Researchers have known for some time that replacing animal protein with soy protein can dramatically reduce the levels of low density lipoproteins (LDL), sometimes called the "bad" cholesterol. A Virginia Tech researcher has discovered that total vegetarianism may not be necessary to reduce levels of the harmful cholestrol.
Raga Bakhit, of the department of human nutrition, foods, and exercise, discovered that replacing even a part of the animal protein in your diet with soy can significantly lower LDL levels. She has performed in-vitro research that proves the ability of anti-oxidants from soy protein can reduce the amount of LDL oxidized. Oxidized LDL has been identified as a major factor leading to arteriosclerosis and heart disease. Recently, Bakhit began human trials. She is also doing research on laboratory animals to identify the antioxidant effect of soy on LDL.
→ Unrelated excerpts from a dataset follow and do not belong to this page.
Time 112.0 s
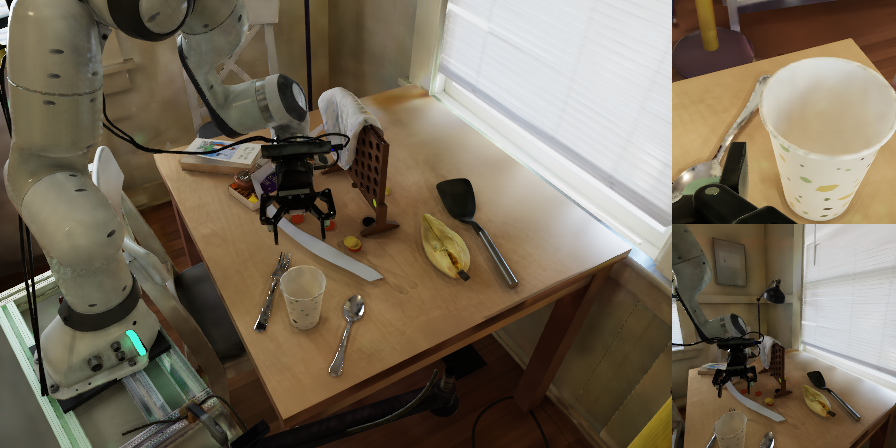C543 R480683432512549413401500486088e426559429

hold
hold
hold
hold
Bakhit and her team also are working on soy product development, producing food items such as muffins, breads, and cookies that contain high amounts of soy protein yet still taste good.
Bakhit also has published recently on the effect of soy protein on blood hormones and lipid profiles in postmenopausal women.
Researchers building new molecules to fight cancer
Virginia Tech faculty members Karen Brewer in chemistry and Brenda Shirley in biology, and their students, are building new molecules to act as anticancer agents.
The aim is to develop molecular systems to counter cancer's ability to develop immunity to anticancer drugs and to help physicians focus their attack on cancer cells.
"We are building a new type of molecule that binds to DNA in new and different ways," says Brewer. "Tumors develop resistance to drug systems by changing or eliminating sites where drugs have been able to attach to the tumor. By changing the shape and the size of the molecule carrying the drug and the way the drug binds to DNA, we can continue to design systems that are effective against resistant tumor lines."
Early screening of the new molecules by the National Cancer Institute show that the new molecules do bind to the target DNA and have some anticancer activity, Brewer reports.
Anticancer drugs such as chemotherapy often make people sick because, while the drugs are killing cancer cells, they are also damaging healthy cells.
Brewer, Shirley, and their students are designing drugs that would become active only when hit by light. Surgery would not be required because a low-level laser would deliver light in the near-infrared range through the skin to the tumor site. The light would activate the engineered molecules to bind to the DNA of the cancer cells and deliver killing drugs.